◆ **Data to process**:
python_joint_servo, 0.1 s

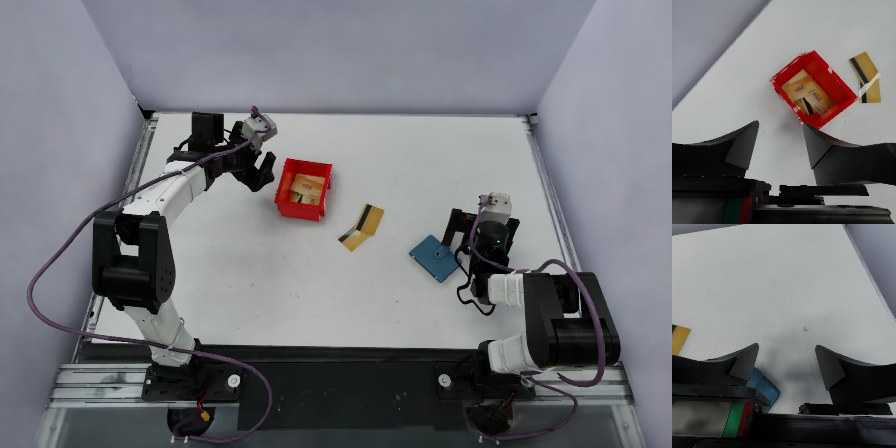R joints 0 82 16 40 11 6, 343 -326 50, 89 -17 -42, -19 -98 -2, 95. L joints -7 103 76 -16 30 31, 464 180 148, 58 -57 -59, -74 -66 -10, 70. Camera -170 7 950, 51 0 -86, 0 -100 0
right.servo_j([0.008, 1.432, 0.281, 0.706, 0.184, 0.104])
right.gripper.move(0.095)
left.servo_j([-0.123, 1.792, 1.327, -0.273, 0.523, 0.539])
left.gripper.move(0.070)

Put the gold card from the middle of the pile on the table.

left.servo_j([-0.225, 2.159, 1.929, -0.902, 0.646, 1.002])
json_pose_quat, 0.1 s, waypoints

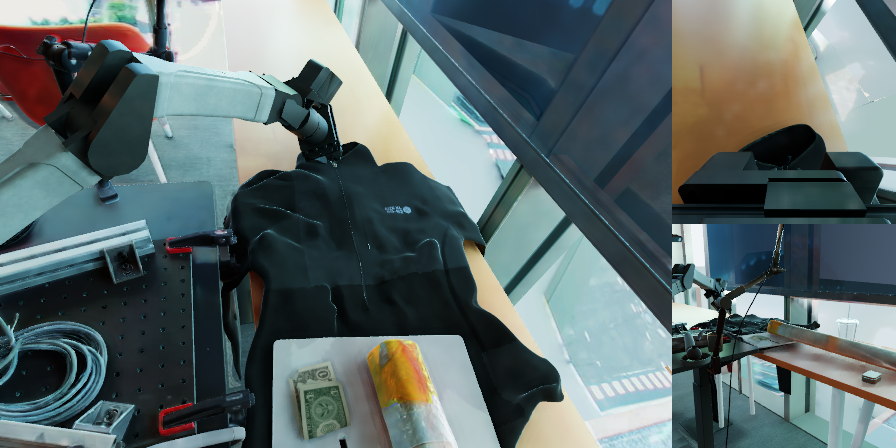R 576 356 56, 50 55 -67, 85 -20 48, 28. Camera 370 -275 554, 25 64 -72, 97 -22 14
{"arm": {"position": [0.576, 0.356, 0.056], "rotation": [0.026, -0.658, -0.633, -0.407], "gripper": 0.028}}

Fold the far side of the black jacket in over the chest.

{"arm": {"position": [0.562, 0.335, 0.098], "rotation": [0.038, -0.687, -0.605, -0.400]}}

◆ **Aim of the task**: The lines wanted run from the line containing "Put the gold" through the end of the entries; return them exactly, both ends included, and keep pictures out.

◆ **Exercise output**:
Put the gold card from the middle of the pile on the table.

left.servo_j([-0.225, 2.159, 1.929, -0.902, 0.646, 1.002])
json_pose_quat, 0.1 s, waypoints

R 576 356 56, 50 55 -67, 85 -20 48, 28. Camera 370 -275 554, 25 64 -72, 97 -22 14
{"arm": {"position": [0.576, 0.356, 0.056], "rotation": [0.026, -0.658, -0.633, -0.407], "gripper": 0.028}}

Fold the far side of the black jacket in over the chest.

{"arm": {"position": [0.562, 0.335, 0.098], "rotation": [0.038, -0.687, -0.605, -0.400]}}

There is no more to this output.